Ты говоришь, что Ксения ничего не подозревает о твоей подлинной сущности. Ради всех римских богов, что же тогда она думает о тебе? Лавелл пишет, что на Руси бедолаг, склонных к тому, что англичане зовут „французским пороком“, замуровывают в стены монашеских келий. Не решит ли она, поскольку ты к ней не входишь, что твои плотские помыслы устремлены к мужскому, а не к женскому естеству? Как ты тогда докажешь вздорность подобного обвинения? Я знаю, что значит быть замурованной: я умерла в склепе, наглухо заложенном кирпичами. Ты спас меня, но это было в цивилизованном Риме и много столетий назад. Как я смогу отплатить тебе тем же в варварской современной России, если бояре приговорят тебя к столь же ужасной казни?

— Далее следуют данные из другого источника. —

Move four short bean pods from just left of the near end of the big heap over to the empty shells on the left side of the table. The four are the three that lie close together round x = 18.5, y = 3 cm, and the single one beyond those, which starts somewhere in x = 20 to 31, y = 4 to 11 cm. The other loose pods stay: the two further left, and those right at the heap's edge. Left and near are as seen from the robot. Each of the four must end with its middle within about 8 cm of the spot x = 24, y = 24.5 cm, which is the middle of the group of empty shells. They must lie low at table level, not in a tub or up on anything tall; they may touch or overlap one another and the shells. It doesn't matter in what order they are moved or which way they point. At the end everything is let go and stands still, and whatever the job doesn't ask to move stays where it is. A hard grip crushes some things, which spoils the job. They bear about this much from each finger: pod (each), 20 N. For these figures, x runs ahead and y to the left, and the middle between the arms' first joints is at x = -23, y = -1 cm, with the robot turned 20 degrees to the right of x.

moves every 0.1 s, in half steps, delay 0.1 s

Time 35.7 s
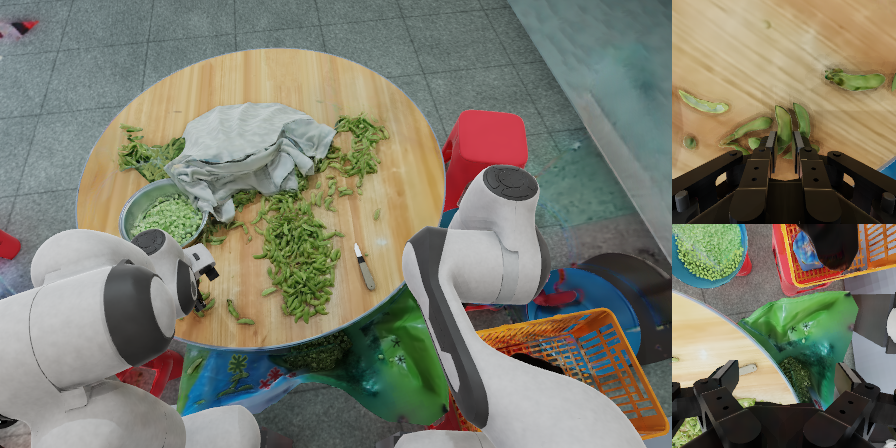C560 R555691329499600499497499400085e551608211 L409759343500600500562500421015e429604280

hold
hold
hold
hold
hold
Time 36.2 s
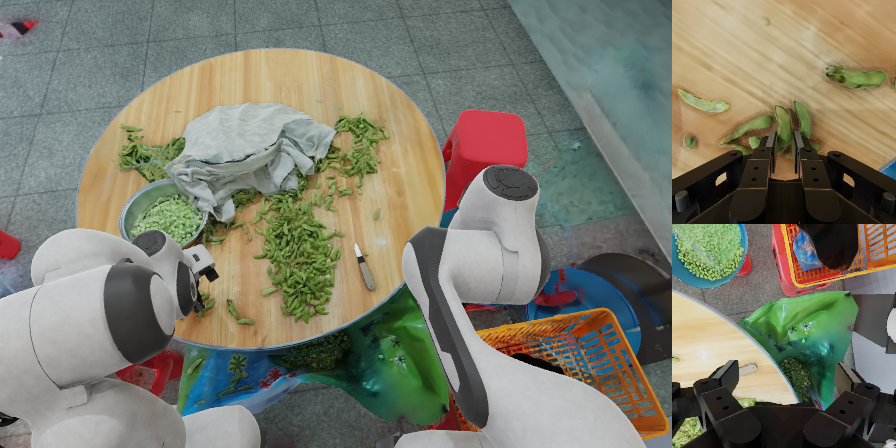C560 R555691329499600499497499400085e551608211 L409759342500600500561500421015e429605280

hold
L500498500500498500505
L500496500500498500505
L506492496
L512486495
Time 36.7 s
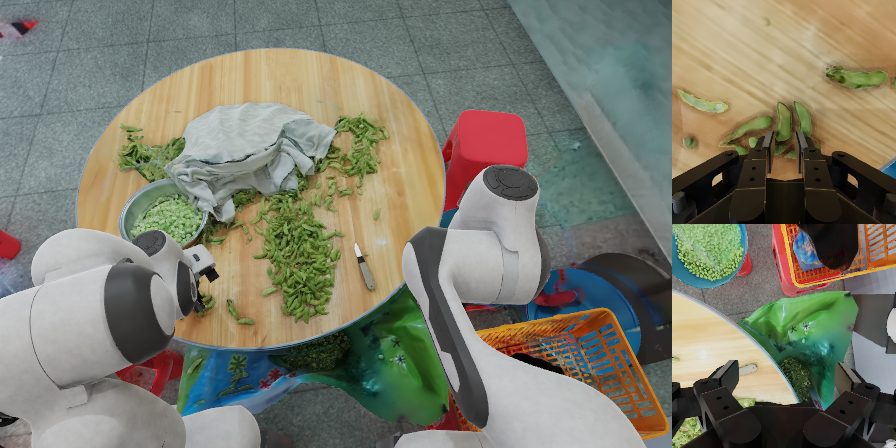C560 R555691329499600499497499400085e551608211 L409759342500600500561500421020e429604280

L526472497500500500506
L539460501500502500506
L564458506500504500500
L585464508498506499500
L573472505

Вот что. Завершив это письмо, я тут же примусь писать Лавеллу. Попрошу его присматривать за тобой, раз уж ты желаешь позаботиться о себе сам. Это в тебе пошло с флорентийских событий. Ты словно бы махнул на себя рукой и все чаще стал заявлять, что мир катится к гибели, что культурные накопления человечества попираются, уничтожаются или уходят под землю и что поля, где взрастала надежда, сплошь покрываются сорняками безверия и тоски. Возможно, так все и есть, но из этого вовсе не следует, что мы должны опускать руки и с безвольной покорностью погружаться в океан ненависти и страданий, окружающий нас. Это твои слова, ты утешал меня ими в минуты уныния. Я стараюсь им следовать, хотя в результате скопила немногое. А теперь позволь мне вернуть их тебе. Береги себя хотя бы ради меня, если ты сам себе сделался безразличен.

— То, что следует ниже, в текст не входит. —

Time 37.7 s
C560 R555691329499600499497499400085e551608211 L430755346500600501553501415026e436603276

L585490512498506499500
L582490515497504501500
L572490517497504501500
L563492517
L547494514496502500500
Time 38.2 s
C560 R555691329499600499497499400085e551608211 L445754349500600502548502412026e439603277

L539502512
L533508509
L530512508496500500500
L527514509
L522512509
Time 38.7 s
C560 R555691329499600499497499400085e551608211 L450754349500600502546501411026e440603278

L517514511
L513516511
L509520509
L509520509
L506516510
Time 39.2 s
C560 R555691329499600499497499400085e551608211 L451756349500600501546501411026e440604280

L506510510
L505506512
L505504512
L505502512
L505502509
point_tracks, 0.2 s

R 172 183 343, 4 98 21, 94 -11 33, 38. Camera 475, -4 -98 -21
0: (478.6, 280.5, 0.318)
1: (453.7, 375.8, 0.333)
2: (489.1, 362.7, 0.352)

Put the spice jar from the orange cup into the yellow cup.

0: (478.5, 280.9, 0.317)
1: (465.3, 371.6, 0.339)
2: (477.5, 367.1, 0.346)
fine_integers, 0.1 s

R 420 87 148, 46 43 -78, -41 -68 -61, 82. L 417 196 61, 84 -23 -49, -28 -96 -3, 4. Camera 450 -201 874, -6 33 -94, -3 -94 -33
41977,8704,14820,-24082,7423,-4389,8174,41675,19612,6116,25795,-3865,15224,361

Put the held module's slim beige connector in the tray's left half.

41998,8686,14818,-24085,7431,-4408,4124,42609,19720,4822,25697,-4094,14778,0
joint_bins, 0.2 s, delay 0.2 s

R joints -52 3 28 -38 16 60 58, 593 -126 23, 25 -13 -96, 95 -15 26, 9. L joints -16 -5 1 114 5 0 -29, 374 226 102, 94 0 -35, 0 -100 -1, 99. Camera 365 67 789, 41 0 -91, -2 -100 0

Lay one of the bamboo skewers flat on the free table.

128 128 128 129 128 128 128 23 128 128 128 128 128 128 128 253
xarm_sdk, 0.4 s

Засим, чтобы мое послание не показалось тебе совсем уж пустым, я расскажу об одном дивном растении, завезенном к нам из Нового Света. С недавних пор я принялась деятельно выращивать его в Грингейдже: оно называется „потато“.[8] Это корнеплод, весьма урожайный, питательный и неприхотливый в хранении. Мои повара находят его превосходным. Я уже сняла один урожай и предлагаю соседям клубни, но те на них смотрят с опасливым любопытством. Их можно понять. Я ведь сама потерпела фиаско с маисом. Наш климат, что ли, ему нелюбезен? Не знаю, но попытаюсь в том разобраться. Побьюсь год-два, и если не достигну успеха, то вырву все с корнем, а пустоши засажу потато.
Да, я теперь тут одна. Отправила Никлоса на год в Италию, в Рим. Хозяйство мое там ведется неважно; пусть восстановит порядок, а кроме того, и на вилле Ракоци, если в том будет нужда. Я также велела ему привезти сюда нескольких жеребцов из тамошних наших конюшен. Хочу скрестить их с английскими кобылицами и до своего отъезда надеюсь обзавестись неплохим племенным табунком.

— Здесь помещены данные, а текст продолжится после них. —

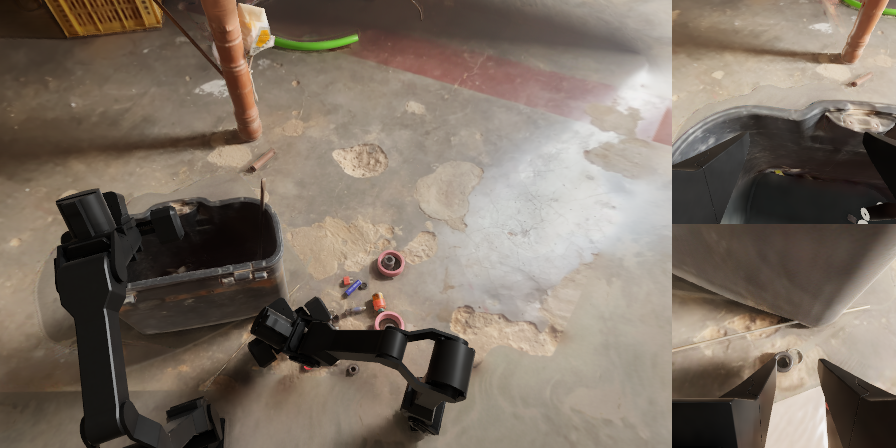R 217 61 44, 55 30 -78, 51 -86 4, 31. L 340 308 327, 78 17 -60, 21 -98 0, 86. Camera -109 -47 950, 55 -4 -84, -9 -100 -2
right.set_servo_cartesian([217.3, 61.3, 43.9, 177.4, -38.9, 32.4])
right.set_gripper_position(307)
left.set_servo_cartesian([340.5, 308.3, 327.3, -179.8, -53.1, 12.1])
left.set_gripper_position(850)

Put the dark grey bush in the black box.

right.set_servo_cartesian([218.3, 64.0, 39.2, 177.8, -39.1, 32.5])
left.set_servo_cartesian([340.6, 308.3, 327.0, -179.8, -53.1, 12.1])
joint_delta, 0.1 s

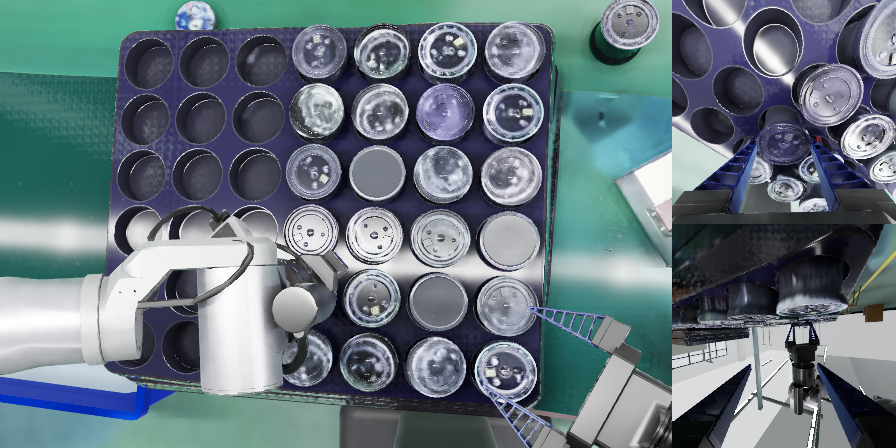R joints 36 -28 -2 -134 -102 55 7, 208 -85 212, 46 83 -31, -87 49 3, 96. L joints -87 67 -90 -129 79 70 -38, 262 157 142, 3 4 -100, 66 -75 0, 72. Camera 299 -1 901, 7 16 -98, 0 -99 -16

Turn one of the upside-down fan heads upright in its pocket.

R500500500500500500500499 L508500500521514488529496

Вот-вот, я уже думаю об отъезде, хотя не слишком уж долго здесь пробыла. Но так и должно быть, не правда ли, мой дорогой? Мы не можем нигде подолгу засиживаться, чтобы не вызывать осложнений. Тебе ведь в Московии тоже осесть не придется: люди заметят, что ты не стареешь, пойдут разговоры. Нельзя же вечно внушать окружающим, что все дело в алхимии. И не вздумай напоминать мне, что это действительно так, ибо кровь — эликсир. Подобные утверждения лишь упрочат нелестные подозрения, а жена твоя встревожится первой, ибо у нее есть возможность наблюдать тебя каждый день. Дай слово, что проживешь там лет десять, не долее. Тогда мне будет спокойнее тебя ждать. Умоляю тебя, мой друг, будь осторожен и знай, что я по первому зову готова примчаться к тебе. Даже на корабле, хотя, конечно, с немалой бранью в твой адрес. Водные путешествия сильно изматывают меня.